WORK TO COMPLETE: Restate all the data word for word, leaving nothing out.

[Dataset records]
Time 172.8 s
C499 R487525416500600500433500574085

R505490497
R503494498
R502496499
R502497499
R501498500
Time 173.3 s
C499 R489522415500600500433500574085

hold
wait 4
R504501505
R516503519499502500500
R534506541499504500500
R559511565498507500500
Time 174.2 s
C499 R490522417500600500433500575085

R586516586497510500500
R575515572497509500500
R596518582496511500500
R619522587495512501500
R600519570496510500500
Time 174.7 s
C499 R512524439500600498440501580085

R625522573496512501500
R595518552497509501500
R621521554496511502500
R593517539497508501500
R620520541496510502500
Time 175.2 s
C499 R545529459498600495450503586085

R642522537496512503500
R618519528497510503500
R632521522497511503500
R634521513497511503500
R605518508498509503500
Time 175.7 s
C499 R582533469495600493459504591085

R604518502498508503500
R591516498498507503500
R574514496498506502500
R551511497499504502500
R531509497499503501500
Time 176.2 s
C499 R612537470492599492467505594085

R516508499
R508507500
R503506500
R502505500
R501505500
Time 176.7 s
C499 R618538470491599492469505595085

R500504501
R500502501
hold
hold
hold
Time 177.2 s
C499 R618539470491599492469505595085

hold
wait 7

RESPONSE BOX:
Time 172.8 s
C499 R487525416500600500433500574085

R505490497
R503494498
R502496499
R502497499
R501498500
Time 173.3 s
C499 R489522415500600500433500574085

hold
wait 4
R504501505
R516503519499502500500
R534506541499504500500
R559511565498507500500
Time 174.2 s
C499 R490522417500600500433500575085

R586516586497510500500
R575515572497509500500
R596518582496511500500
R619522587495512501500
R600519570496510500500
Time 174.7 s
C499 R512524439500600498440501580085

R625522573496512501500
R595518552497509501500
R621521554496511502500
R593517539497508501500
R620520541496510502500
Time 175.2 s
C499 R545529459498600495450503586085

R642522537496512503500
R618519528497510503500
R632521522497511503500
R634521513497511503500
R605518508498509503500
Time 175.7 s
C499 R582533469495600493459504591085

R604518502498508503500
R591516498498507503500
R574514496498506502500
R551511497499504502500
R531509497499503501500
Time 176.2 s
C499 R612537470492599492467505594085

R516508499
R508507500
R503506500
R502505500
R501505500
Time 176.7 s
C499 R618538470491599492469505595085

R500504501
R500502501
hold
hold
hold
Time 177.2 s
C499 R618539470491599492469505595085

hold
wait 7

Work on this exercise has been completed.